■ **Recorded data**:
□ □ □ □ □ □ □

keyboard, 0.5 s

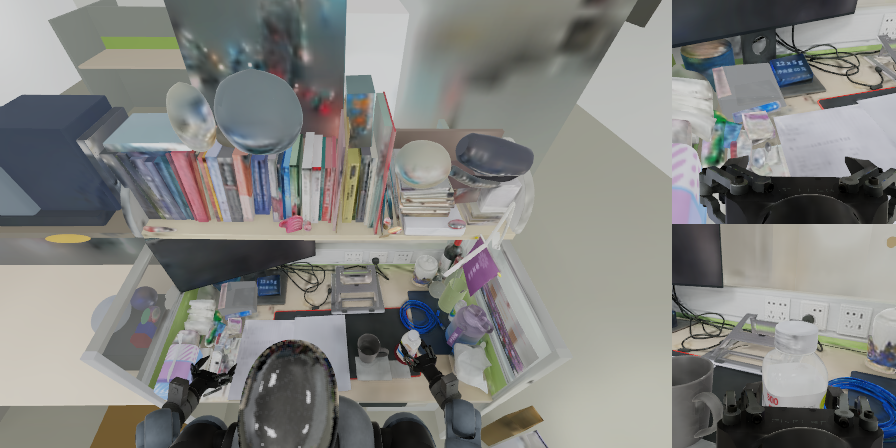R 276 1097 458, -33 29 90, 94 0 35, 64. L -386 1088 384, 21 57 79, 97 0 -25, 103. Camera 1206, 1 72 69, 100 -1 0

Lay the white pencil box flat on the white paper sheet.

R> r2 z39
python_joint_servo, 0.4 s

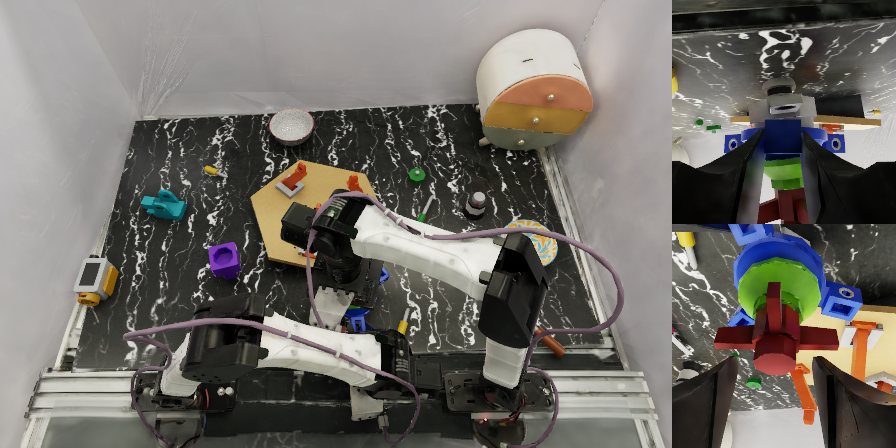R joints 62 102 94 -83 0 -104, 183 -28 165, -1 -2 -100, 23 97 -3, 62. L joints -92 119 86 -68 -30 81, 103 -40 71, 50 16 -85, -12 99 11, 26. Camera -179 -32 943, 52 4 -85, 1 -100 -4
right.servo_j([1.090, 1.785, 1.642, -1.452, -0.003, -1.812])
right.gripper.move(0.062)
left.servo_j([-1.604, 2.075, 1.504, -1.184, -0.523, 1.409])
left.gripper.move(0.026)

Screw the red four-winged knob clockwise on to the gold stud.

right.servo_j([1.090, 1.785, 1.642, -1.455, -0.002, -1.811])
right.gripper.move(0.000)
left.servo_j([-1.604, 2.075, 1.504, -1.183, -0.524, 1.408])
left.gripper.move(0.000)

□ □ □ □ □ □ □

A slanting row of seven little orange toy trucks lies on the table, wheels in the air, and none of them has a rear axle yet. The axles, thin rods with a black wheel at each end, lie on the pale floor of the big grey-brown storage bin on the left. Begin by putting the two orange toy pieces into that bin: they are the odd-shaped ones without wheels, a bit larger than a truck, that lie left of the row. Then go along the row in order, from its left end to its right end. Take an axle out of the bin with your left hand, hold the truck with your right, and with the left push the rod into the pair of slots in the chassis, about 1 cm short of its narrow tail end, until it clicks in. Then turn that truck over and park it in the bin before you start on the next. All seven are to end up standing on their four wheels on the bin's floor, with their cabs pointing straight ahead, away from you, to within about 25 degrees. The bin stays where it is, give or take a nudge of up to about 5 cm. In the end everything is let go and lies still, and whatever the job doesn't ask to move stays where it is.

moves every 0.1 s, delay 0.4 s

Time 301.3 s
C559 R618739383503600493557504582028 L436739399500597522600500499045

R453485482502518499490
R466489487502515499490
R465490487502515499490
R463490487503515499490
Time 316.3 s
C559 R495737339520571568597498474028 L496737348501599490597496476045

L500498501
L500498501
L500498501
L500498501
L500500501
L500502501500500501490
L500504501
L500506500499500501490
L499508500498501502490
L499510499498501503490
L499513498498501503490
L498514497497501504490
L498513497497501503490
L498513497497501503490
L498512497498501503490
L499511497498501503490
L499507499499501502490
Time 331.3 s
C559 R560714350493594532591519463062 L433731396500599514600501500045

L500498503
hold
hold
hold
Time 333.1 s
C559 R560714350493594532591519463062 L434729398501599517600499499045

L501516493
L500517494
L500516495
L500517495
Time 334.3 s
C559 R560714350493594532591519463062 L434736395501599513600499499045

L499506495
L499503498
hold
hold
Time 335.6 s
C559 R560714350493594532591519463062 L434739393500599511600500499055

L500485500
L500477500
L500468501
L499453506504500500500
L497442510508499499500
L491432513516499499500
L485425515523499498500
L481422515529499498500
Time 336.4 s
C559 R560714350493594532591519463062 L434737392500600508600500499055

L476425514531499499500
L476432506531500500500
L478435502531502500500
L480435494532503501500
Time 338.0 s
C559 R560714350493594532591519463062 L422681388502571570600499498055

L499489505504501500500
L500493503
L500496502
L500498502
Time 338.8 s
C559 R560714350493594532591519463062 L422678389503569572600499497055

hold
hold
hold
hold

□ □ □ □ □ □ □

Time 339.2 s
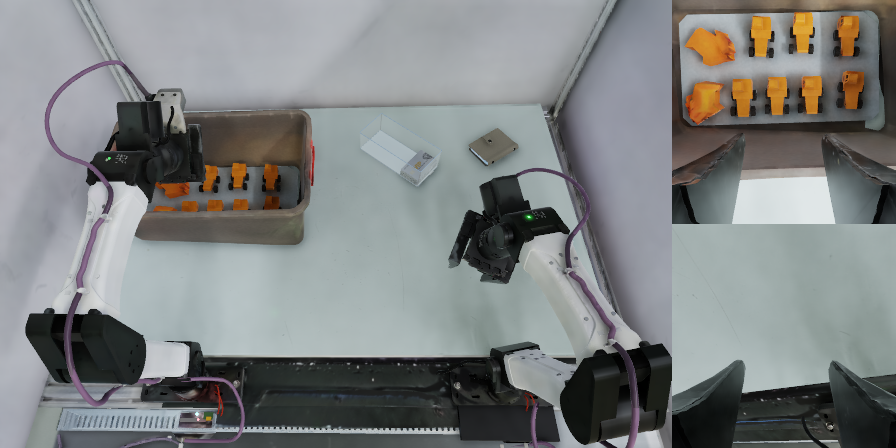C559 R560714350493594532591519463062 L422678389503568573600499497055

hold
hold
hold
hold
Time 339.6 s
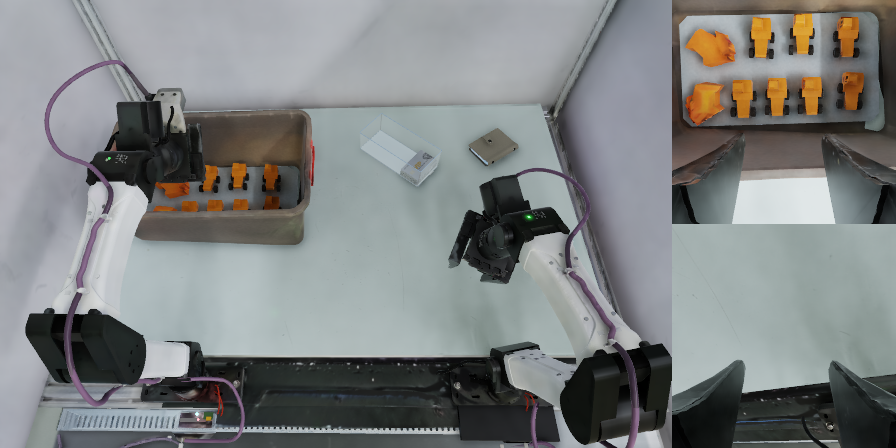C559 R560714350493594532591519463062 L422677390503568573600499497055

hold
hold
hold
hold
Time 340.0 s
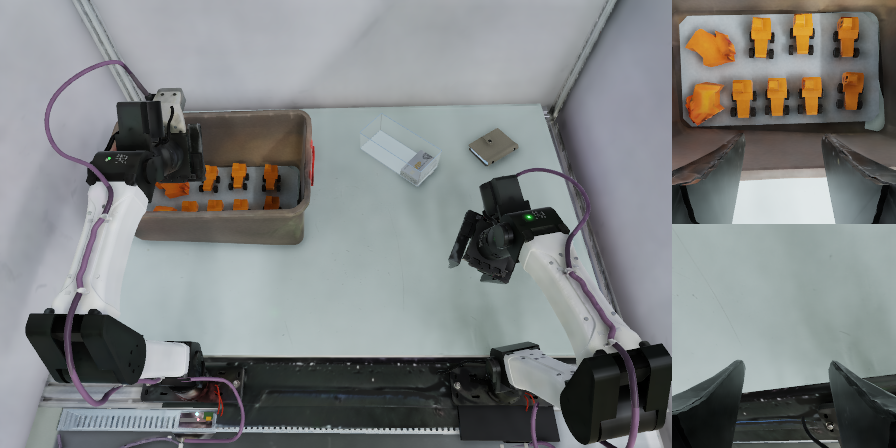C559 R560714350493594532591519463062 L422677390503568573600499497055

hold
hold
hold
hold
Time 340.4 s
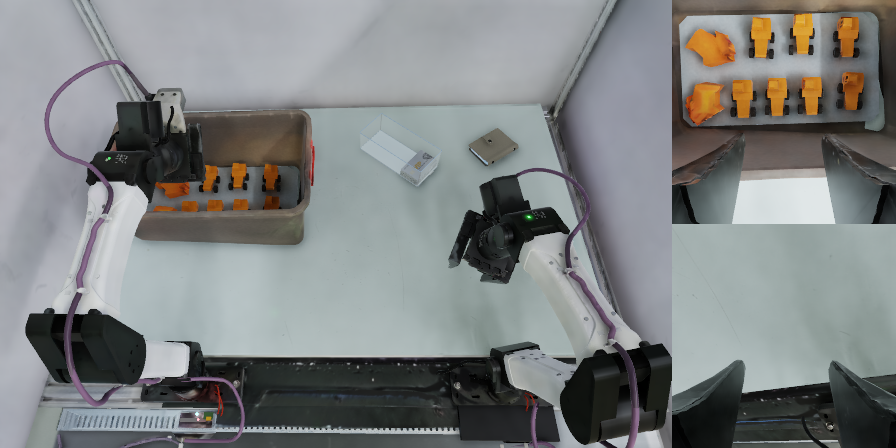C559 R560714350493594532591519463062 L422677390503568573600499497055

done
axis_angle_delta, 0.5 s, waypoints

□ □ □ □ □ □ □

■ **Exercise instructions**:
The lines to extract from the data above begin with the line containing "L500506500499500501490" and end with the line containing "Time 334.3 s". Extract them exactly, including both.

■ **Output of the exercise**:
L500506500499500501490
L499508500498501502490
L499510499498501503490
L499513498498501503490
L498514497497501504490
L498513497497501503490
L498513497497501503490
L498512497498501503490
L499511497498501503490
L499507499499501502490
Time 331.3 s
C559 R560714350493594532591519463062 L433731396500599514600501500045

L500498503
hold
hold
hold
Time 333.1 s
C559 R560714350493594532591519463062 L434729398501599517600499499045

L501516493
L500517494
L500516495
L500517495
Time 334.3 s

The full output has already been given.